The maze-routing algorithm is a low overhead method to find the way between any two locations of the maze. The algorithm is initially proposed for chip multiprocessors (CMPs) domain and guarantees to work for any grid-based maze. In addition to finding paths between two location of the grid (maze), the algorithm can detect when there is no path between the source and destination. Also, the algorithm is to be used by an inside traveler with no prior knowledge of the maze with fixed memory complexity regardless of the maze size; requiring 4 variables in total for finding the path and detecting the unreachable locations. Nevertheless, the algorithm is not to find the shortest path.

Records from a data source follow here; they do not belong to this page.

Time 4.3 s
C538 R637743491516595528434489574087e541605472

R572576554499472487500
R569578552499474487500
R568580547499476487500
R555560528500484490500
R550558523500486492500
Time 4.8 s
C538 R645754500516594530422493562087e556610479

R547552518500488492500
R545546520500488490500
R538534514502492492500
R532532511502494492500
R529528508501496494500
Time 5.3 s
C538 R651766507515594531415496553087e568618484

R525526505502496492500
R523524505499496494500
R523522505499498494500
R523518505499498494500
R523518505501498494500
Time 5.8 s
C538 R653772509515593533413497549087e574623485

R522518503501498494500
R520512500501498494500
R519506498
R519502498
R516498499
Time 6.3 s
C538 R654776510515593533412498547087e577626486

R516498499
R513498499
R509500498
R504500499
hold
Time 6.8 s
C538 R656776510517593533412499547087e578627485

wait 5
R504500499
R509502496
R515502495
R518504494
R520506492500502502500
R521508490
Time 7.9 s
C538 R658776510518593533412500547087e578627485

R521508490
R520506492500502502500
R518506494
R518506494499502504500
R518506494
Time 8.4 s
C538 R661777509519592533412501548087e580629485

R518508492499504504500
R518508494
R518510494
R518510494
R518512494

Maze-routing algorithm uses the notion of Manhattan distance (MD) and relies on the property of grids that the MD increments/decrements exactly by 1 when moving from one location to any 4 neighboring locations. Here is the pseudocode without the capability to detect unreachable locations.

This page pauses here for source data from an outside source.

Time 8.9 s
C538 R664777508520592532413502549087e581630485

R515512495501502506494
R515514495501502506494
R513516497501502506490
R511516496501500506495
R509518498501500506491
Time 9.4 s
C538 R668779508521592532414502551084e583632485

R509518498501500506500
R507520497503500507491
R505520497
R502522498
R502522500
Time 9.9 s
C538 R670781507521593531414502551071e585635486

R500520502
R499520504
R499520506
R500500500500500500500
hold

```Point src, dst;// Source and destination coordinates
// cur also indicates the coordinates of the current location
int MD_best = MD(src, dst);// It stores the closest MD we ever had to dst
// A productive path is the one that makes our MD to dst smaller
while (cur != dst) {
if (there exists a productive path) {
Take the productive path;
} else {
MD_best = MD(cur, dst);
Imagine a line between cur and dst;
Take the first path in the left/right of the line; // The left/right selection affects the following hand rule
while (MD(cur, dst) != MD_best || there does not exist a productive path) {
Follow the right-hand/left-hand rule; // The opposite of the selected side of the line
}
}
```

## Shortest path algorithm

A maze with many solutions and no dead-ends, where it may be useful to find the shortest path

When a maze has multiple solutions, the solver may want to find the shortest path from start to finish. There are several algorithms to find shortest paths, most of them coming from graph theory. One such algorithm finds the shortest path by implementing a breadth-first search, while another, the A* algorithm, uses a heuristic technique. The breadth-first search algorithm uses a queue to visit cells in increasing distance order from the start until the finish is reached. Each visited cell needs to keep track of its distance from the start or which adjacent cell nearer to the start caused it to be added to the queue. When the finish location is found, follow the path of cells backwards to the start, which is the shortest path. The breadth-first search in its simplest form has its limitations, like finding the shortest path in weighted graphs.